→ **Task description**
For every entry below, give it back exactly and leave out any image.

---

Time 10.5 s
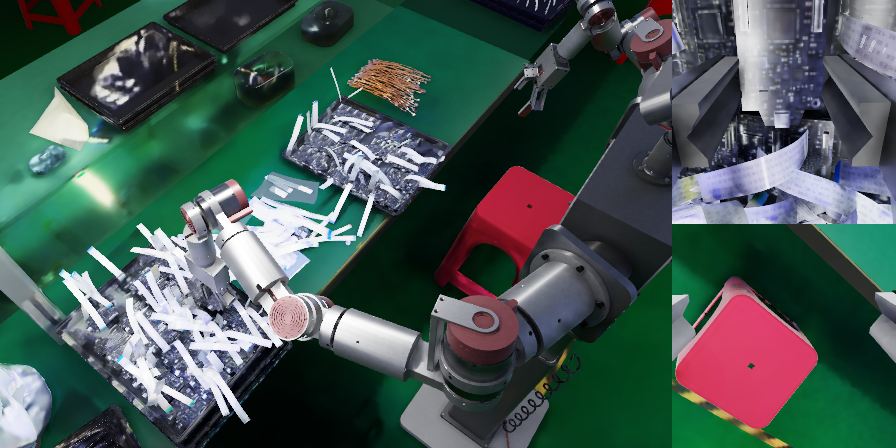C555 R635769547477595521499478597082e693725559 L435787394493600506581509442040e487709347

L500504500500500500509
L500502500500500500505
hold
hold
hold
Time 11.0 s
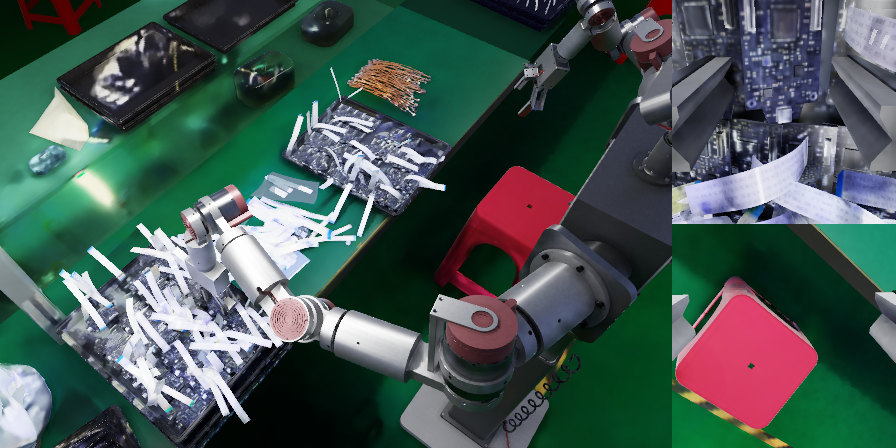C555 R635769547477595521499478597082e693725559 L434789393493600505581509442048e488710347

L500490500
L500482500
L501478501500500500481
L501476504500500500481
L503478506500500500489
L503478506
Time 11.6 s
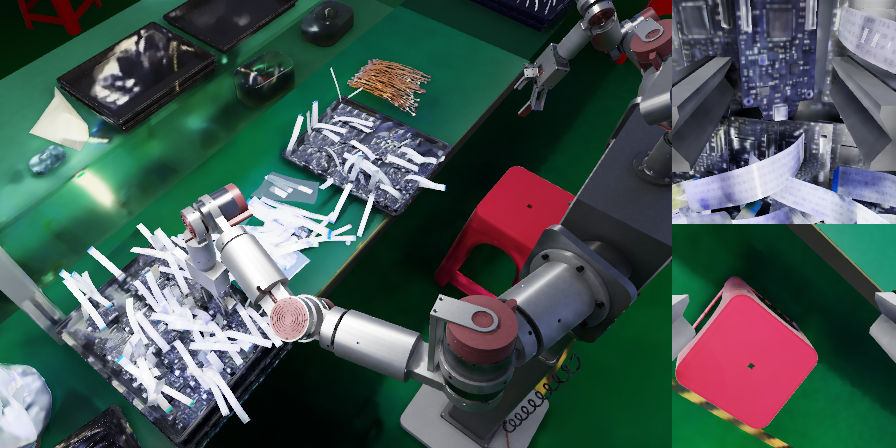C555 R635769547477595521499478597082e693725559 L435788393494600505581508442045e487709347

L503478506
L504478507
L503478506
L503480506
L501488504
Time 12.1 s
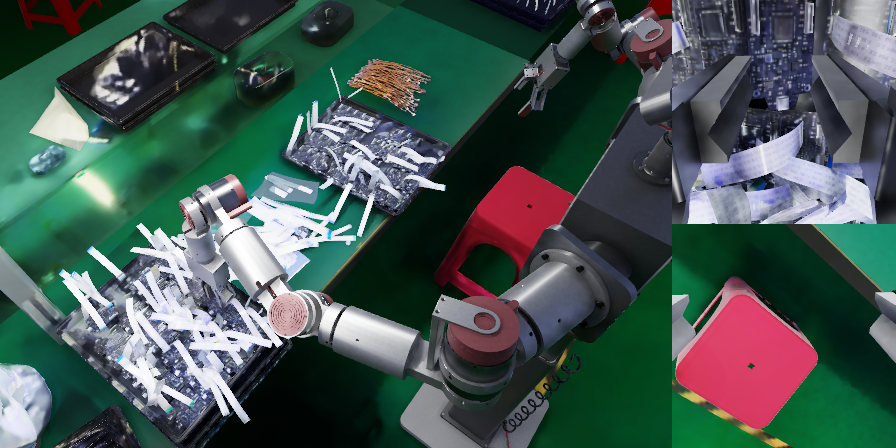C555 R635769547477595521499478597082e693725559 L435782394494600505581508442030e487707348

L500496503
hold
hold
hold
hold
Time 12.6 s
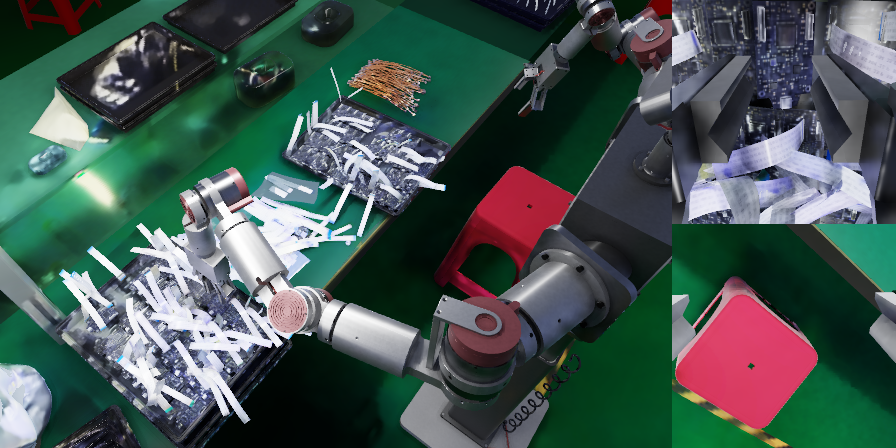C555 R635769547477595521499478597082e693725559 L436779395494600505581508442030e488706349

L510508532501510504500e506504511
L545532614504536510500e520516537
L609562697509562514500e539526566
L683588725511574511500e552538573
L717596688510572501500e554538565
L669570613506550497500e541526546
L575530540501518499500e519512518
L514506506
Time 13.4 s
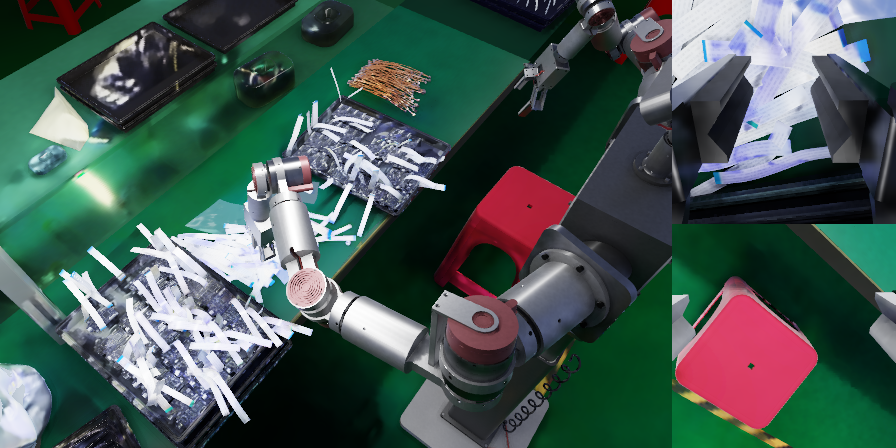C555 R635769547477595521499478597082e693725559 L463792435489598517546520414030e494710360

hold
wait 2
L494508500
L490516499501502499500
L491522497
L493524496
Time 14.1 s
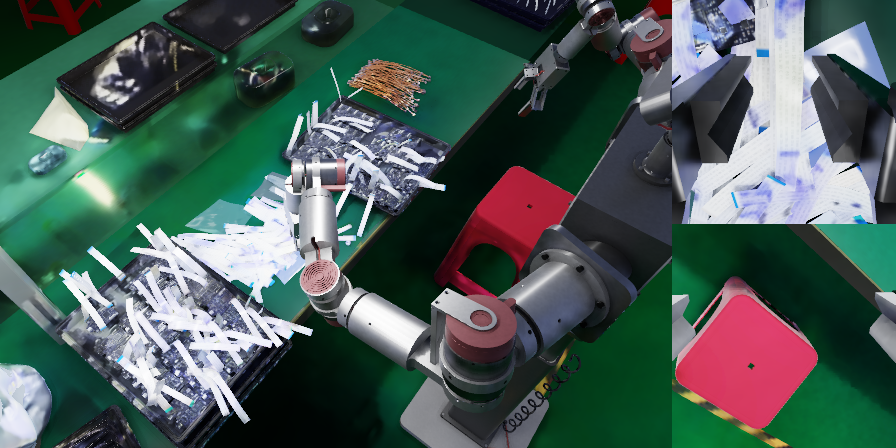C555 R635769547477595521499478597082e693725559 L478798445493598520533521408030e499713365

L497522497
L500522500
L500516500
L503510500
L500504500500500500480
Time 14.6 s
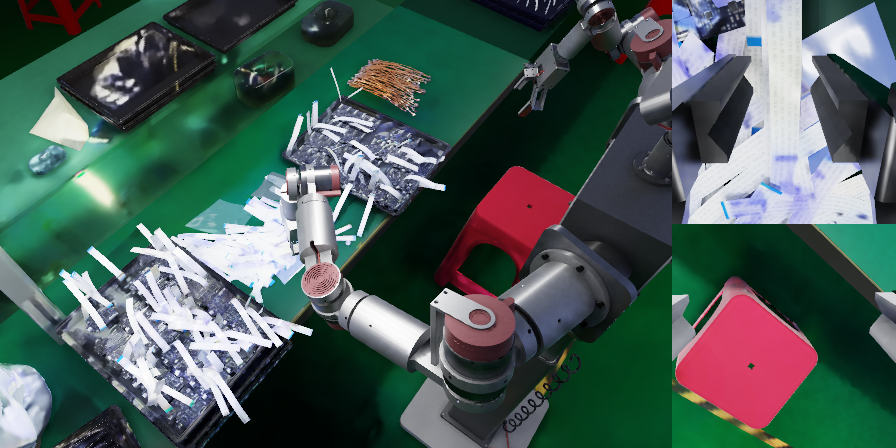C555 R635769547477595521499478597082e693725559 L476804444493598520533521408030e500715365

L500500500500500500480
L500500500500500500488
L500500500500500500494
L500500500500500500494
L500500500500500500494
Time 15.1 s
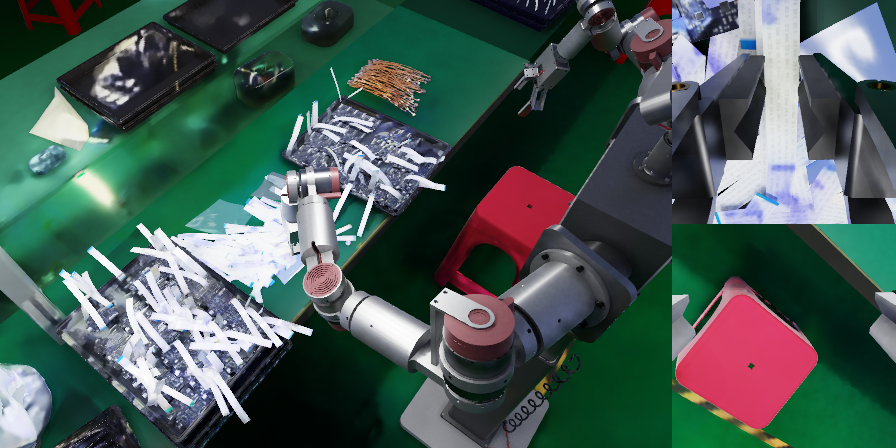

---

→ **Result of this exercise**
Time 10.5 s
C555 R635769547477595521499478597082e693725559 L435787394493600506581509442040e487709347

L500504500500500500509
L500502500500500500505
hold
hold
hold
Time 11.0 s
C555 R635769547477595521499478597082e693725559 L434789393493600505581509442048e488710347

L500490500
L500482500
L501478501500500500481
L501476504500500500481
L503478506500500500489
L503478506
Time 11.6 s
C555 R635769547477595521499478597082e693725559 L435788393494600505581508442045e487709347

L503478506
L504478507
L503478506
L503480506
L501488504
Time 12.1 s
C555 R635769547477595521499478597082e693725559 L435782394494600505581508442030e487707348

L500496503
hold
hold
hold
hold
Time 12.6 s
C555 R635769547477595521499478597082e693725559 L436779395494600505581508442030e488706349

L510508532501510504500e506504511
L545532614504536510500e520516537
L609562697509562514500e539526566
L683588725511574511500e552538573
L717596688510572501500e554538565
L669570613506550497500e541526546
L575530540501518499500e519512518
L514506506
Time 13.4 s
C555 R635769547477595521499478597082e693725559 L463792435489598517546520414030e494710360

hold
wait 2
L494508500
L490516499501502499500
L491522497
L493524496
Time 14.1 s
C555 R635769547477595521499478597082e693725559 L478798445493598520533521408030e499713365

L497522497
L500522500
L500516500
L503510500
L500504500500500500480
Time 14.6 s
C555 R635769547477595521499478597082e693725559 L476804444493598520533521408030e500715365

L500500500500500500480
L500500500500500500488
L500500500500500500494
L500500500500500500494
L500500500500500500494
Time 15.1 s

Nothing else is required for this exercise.